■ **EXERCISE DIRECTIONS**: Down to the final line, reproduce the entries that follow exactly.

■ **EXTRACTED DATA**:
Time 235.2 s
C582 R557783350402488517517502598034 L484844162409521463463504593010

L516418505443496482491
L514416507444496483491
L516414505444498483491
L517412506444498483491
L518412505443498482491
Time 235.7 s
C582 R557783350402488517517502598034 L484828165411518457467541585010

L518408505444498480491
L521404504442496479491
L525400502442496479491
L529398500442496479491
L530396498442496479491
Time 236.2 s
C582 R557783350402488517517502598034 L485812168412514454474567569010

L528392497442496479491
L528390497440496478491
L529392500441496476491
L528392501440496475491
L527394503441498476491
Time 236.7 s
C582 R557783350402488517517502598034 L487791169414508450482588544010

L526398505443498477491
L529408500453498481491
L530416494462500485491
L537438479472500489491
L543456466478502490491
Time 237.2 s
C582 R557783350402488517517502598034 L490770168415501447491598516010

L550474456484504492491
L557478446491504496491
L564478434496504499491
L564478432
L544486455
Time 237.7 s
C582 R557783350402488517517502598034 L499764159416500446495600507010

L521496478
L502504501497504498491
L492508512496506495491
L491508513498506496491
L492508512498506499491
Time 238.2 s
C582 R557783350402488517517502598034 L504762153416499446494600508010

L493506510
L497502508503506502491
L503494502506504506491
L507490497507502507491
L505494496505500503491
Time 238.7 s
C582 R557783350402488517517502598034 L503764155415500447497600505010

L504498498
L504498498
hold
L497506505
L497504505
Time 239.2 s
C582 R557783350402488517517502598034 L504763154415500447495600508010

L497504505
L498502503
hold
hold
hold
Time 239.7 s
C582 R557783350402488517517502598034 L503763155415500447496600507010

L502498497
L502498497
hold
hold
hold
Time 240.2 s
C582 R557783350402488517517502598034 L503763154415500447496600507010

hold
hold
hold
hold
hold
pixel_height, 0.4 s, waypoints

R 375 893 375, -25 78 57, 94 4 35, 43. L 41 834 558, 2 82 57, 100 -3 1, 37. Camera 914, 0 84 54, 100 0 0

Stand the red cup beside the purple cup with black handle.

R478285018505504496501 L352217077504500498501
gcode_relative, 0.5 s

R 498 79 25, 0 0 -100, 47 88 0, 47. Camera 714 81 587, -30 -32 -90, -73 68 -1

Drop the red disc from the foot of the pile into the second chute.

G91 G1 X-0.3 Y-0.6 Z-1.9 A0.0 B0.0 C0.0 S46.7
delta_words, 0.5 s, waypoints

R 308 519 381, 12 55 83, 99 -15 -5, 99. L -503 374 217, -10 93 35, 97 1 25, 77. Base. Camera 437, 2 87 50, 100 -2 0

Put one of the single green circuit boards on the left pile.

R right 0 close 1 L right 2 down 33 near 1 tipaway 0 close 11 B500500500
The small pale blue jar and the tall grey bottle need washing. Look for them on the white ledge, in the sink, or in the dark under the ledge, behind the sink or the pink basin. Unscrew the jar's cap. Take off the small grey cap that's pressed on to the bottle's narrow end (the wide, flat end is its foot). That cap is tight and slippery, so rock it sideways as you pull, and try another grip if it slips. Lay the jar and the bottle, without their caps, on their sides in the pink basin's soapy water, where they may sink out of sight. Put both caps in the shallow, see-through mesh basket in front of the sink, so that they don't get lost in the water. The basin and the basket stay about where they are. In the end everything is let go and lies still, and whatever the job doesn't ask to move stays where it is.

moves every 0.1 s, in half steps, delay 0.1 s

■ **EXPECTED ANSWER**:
Time 235.2 s
C582 R557783350402488517517502598034 L484844162409521463463504593010

L516418505443496482491
L514416507444496483491
L516414505444498483491
L517412506444498483491
L518412505443498482491
Time 235.7 s
C582 R557783350402488517517502598034 L484828165411518457467541585010

L518408505444498480491
L521404504442496479491
L525400502442496479491
L529398500442496479491
L530396498442496479491
Time 236.2 s
C582 R557783350402488517517502598034 L485812168412514454474567569010

L528392497442496479491
L528390497440496478491
L529392500441496476491
L528392501440496475491
L527394503441498476491
Time 236.7 s
C582 R557783350402488517517502598034 L487791169414508450482588544010

L526398505443498477491
L529408500453498481491
L530416494462500485491
L537438479472500489491
L543456466478502490491
Time 237.2 s
C582 R557783350402488517517502598034 L490770168415501447491598516010

L550474456484504492491
L557478446491504496491
L564478434496504499491
L564478432
L544486455
Time 237.7 s
C582 R557783350402488517517502598034 L499764159416500446495600507010

L521496478
L502504501497504498491
L492508512496506495491
L491508513498506496491
L492508512498506499491
Time 238.2 s
C582 R557783350402488517517502598034 L504762153416499446494600508010

L493506510
L497502508503506502491
L503494502506504506491
L507490497507502507491
L505494496505500503491
Time 238.7 s
C582 R557783350402488517517502598034 L503764155415500447497600505010

L504498498
L504498498
hold
L497506505
L497504505
Time 239.2 s
C582 R557783350402488517517502598034 L504763154415500447495600508010

L497504505
L498502503
hold
hold
hold
Time 239.7 s
C582 R557783350402488517517502598034 L503763155415500447496600507010

L502498497
L502498497
hold
hold
hold
Time 240.2 s
C582 R557783350402488517517502598034 L503763154415500447496600507010

hold
hold
hold
hold
hold
pixel_height, 0.4 s, waypoints

R 375 893 375, -25 78 57, 94 4 35, 43. L 41 834 558, 2 82 57, 100 -3 1, 37. Camera 914, 0 84 54, 100 0 0

Stand the red cup beside the purple cup with black handle.

R478285018505504496501 L352217077504500498501
gcode_relative, 0.5 s

R 498 79 25, 0 0 -100, 47 88 0, 47. Camera 714 81 587, -30 -32 -90, -73 68 -1

Drop the red disc from the foot of the pile into the second chute.

G91 G1 X-0.3 Y-0.6 Z-1.9 A0.0 B0.0 C0.0 S46.7
delta_words, 0.5 s, waypoints

R 308 519 381, 12 55 83, 99 -15 -5, 99. L -503 374 217, -10 93 35, 97 1 25, 77. Base. Camera 437, 2 87 50, 100 -2 0

Put one of the single green circuit boards on the left pile.

R right 0 close 1 L right 2 down 33 near 1 tipaway 0 close 11 B500500500
The small pale blue jar and the tall grey bottle need washing. Look for them on the white ledge, in the sink, or in the dark under the ledge, behind the sink or the pink basin. Unscrew the jar's cap. Take off the small grey cap that's pressed on to the bottle's narrow end (the wide, flat end is its foot). That cap is tight and slippery, so rock it sideways as you pull, and try another grip if it slips. Lay the jar and the bottle, without their caps, on their sides in the pink basin's soapy water, where they may sink out of sight. Put both caps in the shallow, see-through mesh basket in front of the sink, so that they don't get lost in the water. The basin and the basket stay about where they are. In the end everything is let go and lies still, and whatever the job doesn't ask to move stays where it is.

moves every 0.1 s, in half steps, delay 0.1 s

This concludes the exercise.